During the missile crisis in 1962, the Naval Base became one of the closest borders between the two sides. Two years later, Castro cut the supplies of water and electricity towards Gitmthat from that moment was isolated from the rest of the territory.
A strip of “nobody's land” was established, for which Cubans who sought to flee to US territory in search of a better life would later risk.
The only exception was a small number of Cubans who crossed daily the gitm gate to work at the base, a practice that ceased several years ago. After the rupture of the relations between the two countries, some 70 Cubans decided to stay there.
At the worst of the cold war, shootings and aggressions were not rare from one side and one. Popular culture reflects it in what is possibly the best known film about life in the military base: a matter of honor (A Few Good Men, 1992).

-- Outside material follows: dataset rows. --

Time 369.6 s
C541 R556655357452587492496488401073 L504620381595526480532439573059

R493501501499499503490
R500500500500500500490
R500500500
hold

The base commander, Nathan Jessep, played by Jack Nicholson, reminds Lieutenant Daniel Kaffee (Tom Cruise) in one of the most famous scenes of the film that he “takes his breakfast at 300 yards (274 meters) of 4,000 Cubans trained to kill him. “
The few civilians who have visited it describe the camp as a mini American city with McDonald's included, the only subsidiary of the famous chain in the communist island.
Camp for migrants and detention center
Perhaps the best known detention center is the prison where the US sent to the prisoners accused in relation to the mortal attacks of September 11, 2001. The images of prisoners in orange monkeys and the stories of the abuse to which they were submitted To the world.

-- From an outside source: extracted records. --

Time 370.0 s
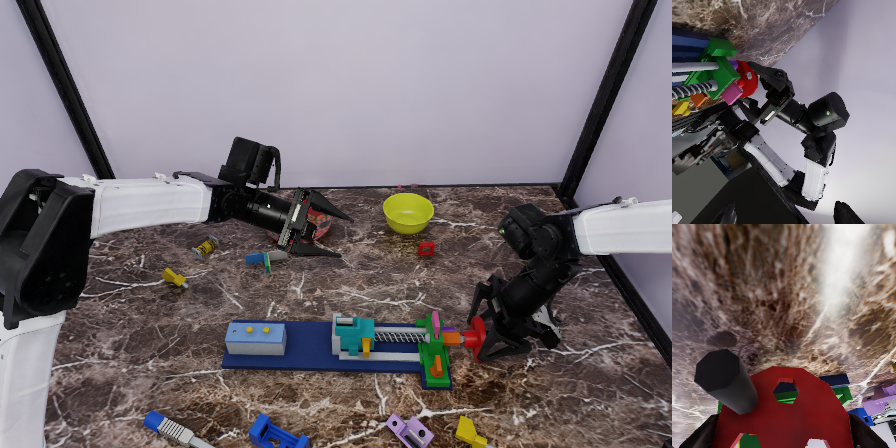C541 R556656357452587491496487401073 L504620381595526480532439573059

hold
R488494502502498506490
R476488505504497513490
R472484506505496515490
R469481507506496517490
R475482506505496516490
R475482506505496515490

However, before that, Gitm He welcomed thousands of migrants during the worst of the 1994 Balsers crisis, one of the greatest Cuban exodus to the US, when the Coast Guard intercepted more than 3,000 islanders in rustic rafts.
According to him Guantanamo Public Memory Projecta collaborative effort that documented the history of the base, 34,090 Haitians and 34,000 Cuban balslers would spend time arrested there, mostly in difficult conditions because the great influx of migrants quickly overwhelmed the capacities of military personnel. Providing adequate accommodation, sanitation and food proved to be a great challenge.
Over time, the conditions improved, but the situation stabilized and the Cubans ceased to be carried there. The base continued to receive migrants, but to a lesser number.
What are Trump's plans?
The use of the base again as a migrant detention center was announced by President Donald Trump as part of his hard hand policy against irregular immigration. The idea of the president starts from using the existing conditions in the enclave to send to what the Administration considers as “the worst of the worst” of immigrants with a criminal record or related to dangerous criminal gangs.
“Today I am also signing an executive order to instruct the National Defense and Security departments to begin preparing the installation for 30,000 immigrants in Guantanamo Bay,” Trump said on January 29.
According to the president, “some of them are so bad that we do not even trust that countries retain them because we don't want them to return, so we will send them to Guantanamo.”
The plan immediately caused the rejection of several rulers in the region, including Cuban leader Miguel Díaz-Canel, who described him as a new “act of brutality” at the base, “located in illegally occupied Cuba territory.”